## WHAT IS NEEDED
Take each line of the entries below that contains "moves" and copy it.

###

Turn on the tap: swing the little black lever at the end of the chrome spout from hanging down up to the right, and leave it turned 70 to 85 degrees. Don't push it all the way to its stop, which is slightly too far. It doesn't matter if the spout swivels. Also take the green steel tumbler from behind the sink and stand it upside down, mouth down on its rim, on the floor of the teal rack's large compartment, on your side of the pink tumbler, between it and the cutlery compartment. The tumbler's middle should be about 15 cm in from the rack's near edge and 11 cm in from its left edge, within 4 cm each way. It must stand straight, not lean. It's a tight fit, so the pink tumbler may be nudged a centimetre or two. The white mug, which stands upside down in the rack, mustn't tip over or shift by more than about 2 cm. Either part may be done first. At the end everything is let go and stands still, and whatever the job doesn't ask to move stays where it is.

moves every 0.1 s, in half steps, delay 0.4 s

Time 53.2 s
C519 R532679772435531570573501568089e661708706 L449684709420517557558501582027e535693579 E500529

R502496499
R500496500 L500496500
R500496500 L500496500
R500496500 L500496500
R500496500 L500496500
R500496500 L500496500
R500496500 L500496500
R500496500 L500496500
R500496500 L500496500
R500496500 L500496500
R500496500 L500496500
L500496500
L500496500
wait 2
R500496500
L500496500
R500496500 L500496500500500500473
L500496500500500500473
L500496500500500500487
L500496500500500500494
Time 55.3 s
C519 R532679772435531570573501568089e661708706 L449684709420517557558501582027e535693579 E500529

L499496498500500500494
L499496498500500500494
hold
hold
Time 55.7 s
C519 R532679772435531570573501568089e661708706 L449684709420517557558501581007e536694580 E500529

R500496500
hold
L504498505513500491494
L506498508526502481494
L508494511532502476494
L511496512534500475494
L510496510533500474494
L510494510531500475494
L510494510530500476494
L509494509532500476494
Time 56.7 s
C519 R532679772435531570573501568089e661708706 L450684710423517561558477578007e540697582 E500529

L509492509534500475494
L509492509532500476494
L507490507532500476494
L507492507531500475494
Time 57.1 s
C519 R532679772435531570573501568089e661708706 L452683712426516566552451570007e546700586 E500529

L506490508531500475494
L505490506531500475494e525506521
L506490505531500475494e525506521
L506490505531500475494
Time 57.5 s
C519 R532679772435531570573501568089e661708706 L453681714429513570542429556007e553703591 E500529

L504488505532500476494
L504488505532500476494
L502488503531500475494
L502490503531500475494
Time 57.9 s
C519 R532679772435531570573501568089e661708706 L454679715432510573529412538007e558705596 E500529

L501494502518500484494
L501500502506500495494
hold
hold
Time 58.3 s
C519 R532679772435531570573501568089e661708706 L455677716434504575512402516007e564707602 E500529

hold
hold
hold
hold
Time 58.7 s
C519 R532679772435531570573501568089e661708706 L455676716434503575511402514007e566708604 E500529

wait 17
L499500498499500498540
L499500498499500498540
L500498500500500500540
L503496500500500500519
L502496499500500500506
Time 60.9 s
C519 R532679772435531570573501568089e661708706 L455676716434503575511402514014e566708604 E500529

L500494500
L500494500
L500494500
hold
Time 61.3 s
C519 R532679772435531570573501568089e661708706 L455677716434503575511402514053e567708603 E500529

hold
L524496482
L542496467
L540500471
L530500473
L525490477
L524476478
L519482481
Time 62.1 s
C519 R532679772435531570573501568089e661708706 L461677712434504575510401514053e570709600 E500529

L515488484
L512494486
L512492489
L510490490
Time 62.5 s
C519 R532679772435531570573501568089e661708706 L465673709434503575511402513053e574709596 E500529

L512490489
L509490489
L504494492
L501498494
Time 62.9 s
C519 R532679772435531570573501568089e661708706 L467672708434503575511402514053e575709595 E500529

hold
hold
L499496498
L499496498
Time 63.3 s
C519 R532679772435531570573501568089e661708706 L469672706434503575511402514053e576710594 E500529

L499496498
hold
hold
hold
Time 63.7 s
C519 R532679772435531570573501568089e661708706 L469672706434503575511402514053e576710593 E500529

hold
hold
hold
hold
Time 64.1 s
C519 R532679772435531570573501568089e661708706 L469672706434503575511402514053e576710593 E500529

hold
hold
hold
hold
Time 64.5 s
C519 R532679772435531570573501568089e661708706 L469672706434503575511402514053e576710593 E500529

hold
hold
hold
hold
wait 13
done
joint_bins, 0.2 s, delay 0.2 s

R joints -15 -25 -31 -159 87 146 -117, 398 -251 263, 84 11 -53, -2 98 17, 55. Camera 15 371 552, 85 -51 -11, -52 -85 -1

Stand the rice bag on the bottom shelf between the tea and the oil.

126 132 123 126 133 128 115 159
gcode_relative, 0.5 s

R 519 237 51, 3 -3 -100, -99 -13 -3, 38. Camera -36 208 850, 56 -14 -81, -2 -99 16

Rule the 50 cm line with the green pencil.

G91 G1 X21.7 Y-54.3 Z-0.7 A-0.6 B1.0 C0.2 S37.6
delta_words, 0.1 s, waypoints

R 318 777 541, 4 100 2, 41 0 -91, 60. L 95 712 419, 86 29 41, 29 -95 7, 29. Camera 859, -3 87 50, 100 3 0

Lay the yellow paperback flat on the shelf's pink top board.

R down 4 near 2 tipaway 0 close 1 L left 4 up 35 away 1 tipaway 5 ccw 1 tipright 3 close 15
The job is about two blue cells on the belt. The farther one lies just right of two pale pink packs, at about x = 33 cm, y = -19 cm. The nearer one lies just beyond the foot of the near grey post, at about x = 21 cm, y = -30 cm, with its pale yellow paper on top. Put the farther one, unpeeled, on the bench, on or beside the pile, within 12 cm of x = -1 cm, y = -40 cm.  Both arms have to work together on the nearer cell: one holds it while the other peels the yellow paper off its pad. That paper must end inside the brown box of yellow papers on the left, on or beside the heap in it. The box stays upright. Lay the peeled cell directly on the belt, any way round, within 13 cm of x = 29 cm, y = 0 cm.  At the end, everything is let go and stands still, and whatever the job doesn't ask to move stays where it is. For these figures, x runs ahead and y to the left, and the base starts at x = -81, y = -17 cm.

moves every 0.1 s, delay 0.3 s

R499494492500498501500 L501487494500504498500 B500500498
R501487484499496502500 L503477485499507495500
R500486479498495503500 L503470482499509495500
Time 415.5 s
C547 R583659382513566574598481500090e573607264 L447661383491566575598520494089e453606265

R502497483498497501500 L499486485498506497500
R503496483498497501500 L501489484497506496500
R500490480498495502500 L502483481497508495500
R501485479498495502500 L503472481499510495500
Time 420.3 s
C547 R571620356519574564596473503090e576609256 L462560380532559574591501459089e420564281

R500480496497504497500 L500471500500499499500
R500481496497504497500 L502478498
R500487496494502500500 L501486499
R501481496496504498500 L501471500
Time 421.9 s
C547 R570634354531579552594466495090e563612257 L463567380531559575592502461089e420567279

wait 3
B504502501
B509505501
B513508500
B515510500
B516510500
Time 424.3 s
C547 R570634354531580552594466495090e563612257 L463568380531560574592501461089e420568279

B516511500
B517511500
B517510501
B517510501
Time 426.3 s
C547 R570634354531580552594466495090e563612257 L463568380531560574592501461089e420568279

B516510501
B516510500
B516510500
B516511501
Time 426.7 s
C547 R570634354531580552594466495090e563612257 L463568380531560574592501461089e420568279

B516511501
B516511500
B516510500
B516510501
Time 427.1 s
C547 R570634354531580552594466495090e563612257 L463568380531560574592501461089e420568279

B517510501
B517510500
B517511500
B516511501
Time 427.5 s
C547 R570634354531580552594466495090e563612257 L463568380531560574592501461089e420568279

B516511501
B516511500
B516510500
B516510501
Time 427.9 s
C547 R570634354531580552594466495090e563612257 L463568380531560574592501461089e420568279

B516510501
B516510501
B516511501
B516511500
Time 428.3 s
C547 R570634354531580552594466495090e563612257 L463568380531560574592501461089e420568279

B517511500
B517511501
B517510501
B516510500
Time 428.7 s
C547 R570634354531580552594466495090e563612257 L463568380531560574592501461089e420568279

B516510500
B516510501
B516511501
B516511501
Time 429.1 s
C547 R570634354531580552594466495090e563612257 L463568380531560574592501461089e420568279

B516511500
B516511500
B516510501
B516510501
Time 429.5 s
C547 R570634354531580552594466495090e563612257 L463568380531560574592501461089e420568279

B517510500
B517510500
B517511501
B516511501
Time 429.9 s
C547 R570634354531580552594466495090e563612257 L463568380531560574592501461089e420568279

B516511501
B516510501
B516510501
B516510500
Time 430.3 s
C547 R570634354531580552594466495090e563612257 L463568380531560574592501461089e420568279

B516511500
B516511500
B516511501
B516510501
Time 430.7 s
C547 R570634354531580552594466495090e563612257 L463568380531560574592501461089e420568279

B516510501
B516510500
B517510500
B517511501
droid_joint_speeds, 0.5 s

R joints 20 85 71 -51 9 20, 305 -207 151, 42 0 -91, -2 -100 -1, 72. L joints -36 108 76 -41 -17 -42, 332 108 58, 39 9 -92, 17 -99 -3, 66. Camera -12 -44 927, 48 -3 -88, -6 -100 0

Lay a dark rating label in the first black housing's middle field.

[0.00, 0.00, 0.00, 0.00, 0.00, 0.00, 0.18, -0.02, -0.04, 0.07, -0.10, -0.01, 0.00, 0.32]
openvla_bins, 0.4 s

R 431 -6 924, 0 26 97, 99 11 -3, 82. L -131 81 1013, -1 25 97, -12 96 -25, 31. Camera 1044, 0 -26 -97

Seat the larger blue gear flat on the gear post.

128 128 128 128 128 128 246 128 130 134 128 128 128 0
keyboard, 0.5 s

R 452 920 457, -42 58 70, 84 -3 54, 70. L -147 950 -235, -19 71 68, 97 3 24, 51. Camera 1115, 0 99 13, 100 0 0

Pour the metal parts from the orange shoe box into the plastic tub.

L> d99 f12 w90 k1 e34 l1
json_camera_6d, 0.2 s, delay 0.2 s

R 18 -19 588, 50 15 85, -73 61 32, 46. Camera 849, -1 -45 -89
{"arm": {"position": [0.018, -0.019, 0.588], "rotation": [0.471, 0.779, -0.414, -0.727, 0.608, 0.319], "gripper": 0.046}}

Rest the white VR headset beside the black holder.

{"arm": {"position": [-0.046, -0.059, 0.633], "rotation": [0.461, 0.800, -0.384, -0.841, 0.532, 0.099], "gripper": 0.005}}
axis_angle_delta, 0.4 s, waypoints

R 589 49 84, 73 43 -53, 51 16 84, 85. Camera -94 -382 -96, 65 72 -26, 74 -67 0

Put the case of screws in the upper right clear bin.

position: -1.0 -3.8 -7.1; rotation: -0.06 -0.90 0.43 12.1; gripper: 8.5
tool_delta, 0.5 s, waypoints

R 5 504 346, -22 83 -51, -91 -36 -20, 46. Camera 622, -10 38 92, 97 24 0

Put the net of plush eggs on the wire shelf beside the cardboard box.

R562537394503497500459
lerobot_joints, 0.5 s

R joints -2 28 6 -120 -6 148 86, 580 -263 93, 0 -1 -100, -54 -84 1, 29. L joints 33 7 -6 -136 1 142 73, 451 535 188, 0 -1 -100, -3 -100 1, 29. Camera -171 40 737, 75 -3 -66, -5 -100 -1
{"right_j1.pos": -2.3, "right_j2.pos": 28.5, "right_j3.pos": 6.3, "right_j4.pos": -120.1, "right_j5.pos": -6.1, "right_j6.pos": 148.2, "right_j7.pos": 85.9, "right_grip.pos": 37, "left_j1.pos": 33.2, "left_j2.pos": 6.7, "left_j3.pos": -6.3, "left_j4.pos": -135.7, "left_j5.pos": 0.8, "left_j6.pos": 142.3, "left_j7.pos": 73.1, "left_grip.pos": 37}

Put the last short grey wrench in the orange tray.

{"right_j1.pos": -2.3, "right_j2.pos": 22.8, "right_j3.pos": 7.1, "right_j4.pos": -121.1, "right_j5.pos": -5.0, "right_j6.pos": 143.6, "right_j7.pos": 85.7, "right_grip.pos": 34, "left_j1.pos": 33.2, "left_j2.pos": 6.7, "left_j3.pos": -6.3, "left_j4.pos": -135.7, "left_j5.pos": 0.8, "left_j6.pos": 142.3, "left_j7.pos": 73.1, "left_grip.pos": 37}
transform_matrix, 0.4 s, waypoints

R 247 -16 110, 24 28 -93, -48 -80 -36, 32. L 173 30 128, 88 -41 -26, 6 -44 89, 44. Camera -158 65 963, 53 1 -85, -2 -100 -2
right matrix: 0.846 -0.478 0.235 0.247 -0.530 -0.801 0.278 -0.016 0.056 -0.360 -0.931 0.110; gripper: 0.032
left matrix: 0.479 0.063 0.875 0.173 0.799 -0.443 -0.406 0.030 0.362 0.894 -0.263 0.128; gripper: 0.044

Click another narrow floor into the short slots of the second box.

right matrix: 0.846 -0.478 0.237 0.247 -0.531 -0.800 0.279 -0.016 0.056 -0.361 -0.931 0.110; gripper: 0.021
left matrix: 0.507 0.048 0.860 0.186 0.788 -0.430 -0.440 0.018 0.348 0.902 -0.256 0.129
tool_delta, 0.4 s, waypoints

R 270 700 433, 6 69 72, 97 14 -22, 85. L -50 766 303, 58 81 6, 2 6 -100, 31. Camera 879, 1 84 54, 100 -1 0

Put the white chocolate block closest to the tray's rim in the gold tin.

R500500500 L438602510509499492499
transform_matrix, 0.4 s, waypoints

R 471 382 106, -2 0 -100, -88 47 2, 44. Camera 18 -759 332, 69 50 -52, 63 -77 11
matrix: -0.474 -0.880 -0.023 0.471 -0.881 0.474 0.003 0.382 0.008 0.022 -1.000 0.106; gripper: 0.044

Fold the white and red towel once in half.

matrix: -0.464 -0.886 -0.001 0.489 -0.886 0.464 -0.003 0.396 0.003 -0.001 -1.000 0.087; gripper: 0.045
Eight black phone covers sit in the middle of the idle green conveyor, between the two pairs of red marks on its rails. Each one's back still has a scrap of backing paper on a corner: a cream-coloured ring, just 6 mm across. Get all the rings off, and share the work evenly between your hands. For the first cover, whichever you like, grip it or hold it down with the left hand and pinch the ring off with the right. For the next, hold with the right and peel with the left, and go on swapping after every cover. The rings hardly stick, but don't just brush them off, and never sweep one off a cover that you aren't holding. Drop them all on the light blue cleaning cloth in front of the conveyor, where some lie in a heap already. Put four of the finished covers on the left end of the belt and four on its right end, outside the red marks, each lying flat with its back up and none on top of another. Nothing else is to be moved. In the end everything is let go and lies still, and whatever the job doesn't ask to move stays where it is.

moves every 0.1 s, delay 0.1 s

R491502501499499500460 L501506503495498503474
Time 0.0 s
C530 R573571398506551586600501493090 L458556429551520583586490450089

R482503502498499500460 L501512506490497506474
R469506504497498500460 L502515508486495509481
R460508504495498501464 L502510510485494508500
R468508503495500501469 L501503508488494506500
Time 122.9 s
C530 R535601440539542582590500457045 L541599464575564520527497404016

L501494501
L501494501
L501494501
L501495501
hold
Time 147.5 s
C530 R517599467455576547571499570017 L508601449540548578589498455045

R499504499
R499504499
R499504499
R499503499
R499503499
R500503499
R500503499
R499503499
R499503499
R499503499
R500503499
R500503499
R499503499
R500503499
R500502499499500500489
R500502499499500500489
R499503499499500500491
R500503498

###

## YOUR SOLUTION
moves every 0.1 s, in half steps, delay 0.4 s
moves every 0.1 s, delay 0.3 s
moves every 0.1 s, delay 0.1 s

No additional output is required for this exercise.